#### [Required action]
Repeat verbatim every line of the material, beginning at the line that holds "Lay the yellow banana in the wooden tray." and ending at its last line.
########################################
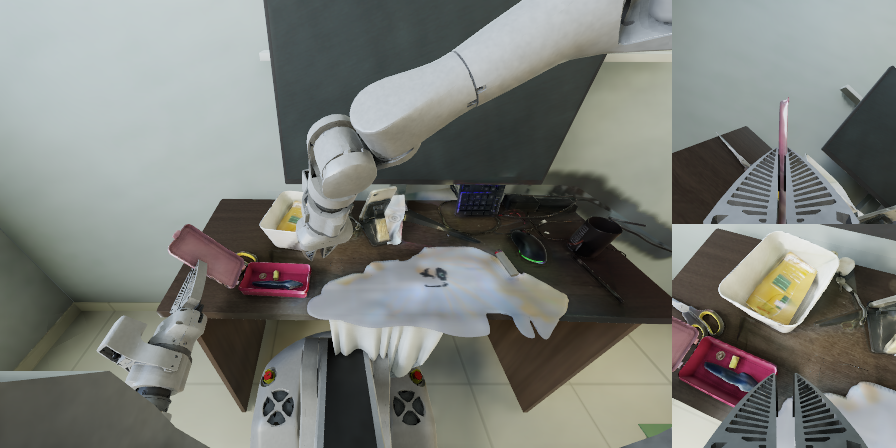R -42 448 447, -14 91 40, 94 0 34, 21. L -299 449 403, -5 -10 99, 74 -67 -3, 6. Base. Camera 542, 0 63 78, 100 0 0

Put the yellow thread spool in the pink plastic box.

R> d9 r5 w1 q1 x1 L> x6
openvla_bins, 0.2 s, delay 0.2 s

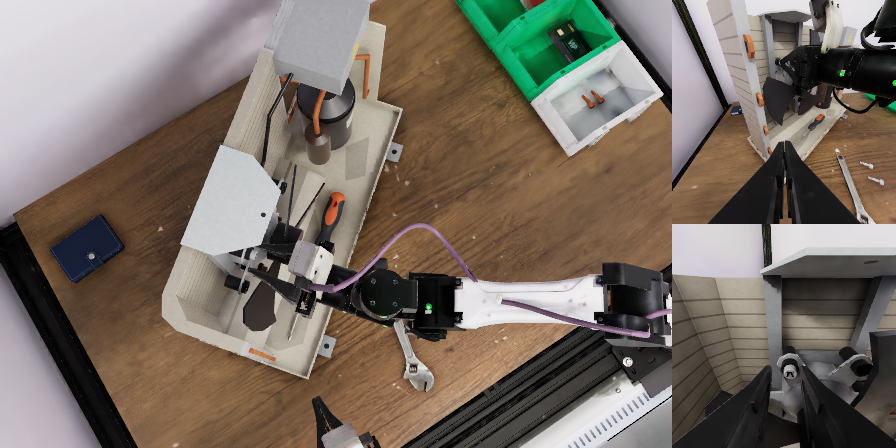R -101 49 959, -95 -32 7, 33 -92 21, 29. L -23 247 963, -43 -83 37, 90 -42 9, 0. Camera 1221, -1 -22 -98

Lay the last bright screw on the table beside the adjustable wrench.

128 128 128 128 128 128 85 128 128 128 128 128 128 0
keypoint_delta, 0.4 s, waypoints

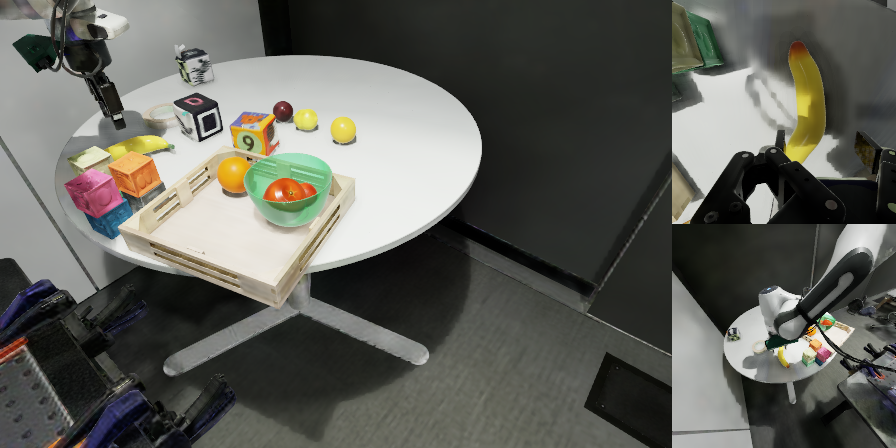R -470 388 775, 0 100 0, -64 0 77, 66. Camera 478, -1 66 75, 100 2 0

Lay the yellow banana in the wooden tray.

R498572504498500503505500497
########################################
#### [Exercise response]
Lay the yellow banana in the wooden tray.

R498572504498500503505500497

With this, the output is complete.